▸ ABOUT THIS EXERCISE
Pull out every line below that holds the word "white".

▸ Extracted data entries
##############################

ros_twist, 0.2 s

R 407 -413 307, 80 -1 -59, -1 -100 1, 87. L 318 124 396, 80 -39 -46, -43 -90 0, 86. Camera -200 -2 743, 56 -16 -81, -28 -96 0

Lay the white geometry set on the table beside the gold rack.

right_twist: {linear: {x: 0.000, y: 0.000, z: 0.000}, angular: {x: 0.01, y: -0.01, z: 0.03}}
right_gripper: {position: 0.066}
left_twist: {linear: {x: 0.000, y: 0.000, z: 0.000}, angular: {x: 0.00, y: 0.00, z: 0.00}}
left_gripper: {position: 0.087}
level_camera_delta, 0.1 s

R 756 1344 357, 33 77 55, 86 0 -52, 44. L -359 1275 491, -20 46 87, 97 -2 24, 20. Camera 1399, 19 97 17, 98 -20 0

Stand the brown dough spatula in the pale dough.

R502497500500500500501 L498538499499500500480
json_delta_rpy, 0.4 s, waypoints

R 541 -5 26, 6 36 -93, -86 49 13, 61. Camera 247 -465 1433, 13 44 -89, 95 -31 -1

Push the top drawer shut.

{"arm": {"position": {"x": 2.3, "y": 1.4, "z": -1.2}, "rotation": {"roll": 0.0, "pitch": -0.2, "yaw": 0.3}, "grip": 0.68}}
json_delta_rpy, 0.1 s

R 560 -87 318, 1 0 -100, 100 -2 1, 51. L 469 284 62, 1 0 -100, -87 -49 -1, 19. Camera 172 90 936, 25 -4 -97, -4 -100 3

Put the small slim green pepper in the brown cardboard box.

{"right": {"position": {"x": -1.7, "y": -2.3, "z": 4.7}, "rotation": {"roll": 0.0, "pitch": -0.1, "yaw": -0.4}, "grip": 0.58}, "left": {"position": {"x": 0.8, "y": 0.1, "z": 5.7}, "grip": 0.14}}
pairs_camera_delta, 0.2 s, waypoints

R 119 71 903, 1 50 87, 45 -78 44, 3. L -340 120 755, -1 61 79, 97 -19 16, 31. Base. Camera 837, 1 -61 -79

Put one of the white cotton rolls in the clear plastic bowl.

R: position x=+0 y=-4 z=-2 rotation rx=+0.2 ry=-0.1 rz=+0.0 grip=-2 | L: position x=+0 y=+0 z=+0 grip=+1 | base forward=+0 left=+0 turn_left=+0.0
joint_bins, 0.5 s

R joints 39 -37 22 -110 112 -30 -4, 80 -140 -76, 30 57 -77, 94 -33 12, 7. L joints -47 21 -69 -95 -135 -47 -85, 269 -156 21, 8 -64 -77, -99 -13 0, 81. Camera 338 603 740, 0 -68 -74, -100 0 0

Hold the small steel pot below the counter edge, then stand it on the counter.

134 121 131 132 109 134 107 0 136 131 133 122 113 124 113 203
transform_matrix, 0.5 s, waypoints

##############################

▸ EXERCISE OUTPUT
Lay the white geometry set on the table beside the gold rack.
Put one of the white cotton rolls in the clear plastic bowl.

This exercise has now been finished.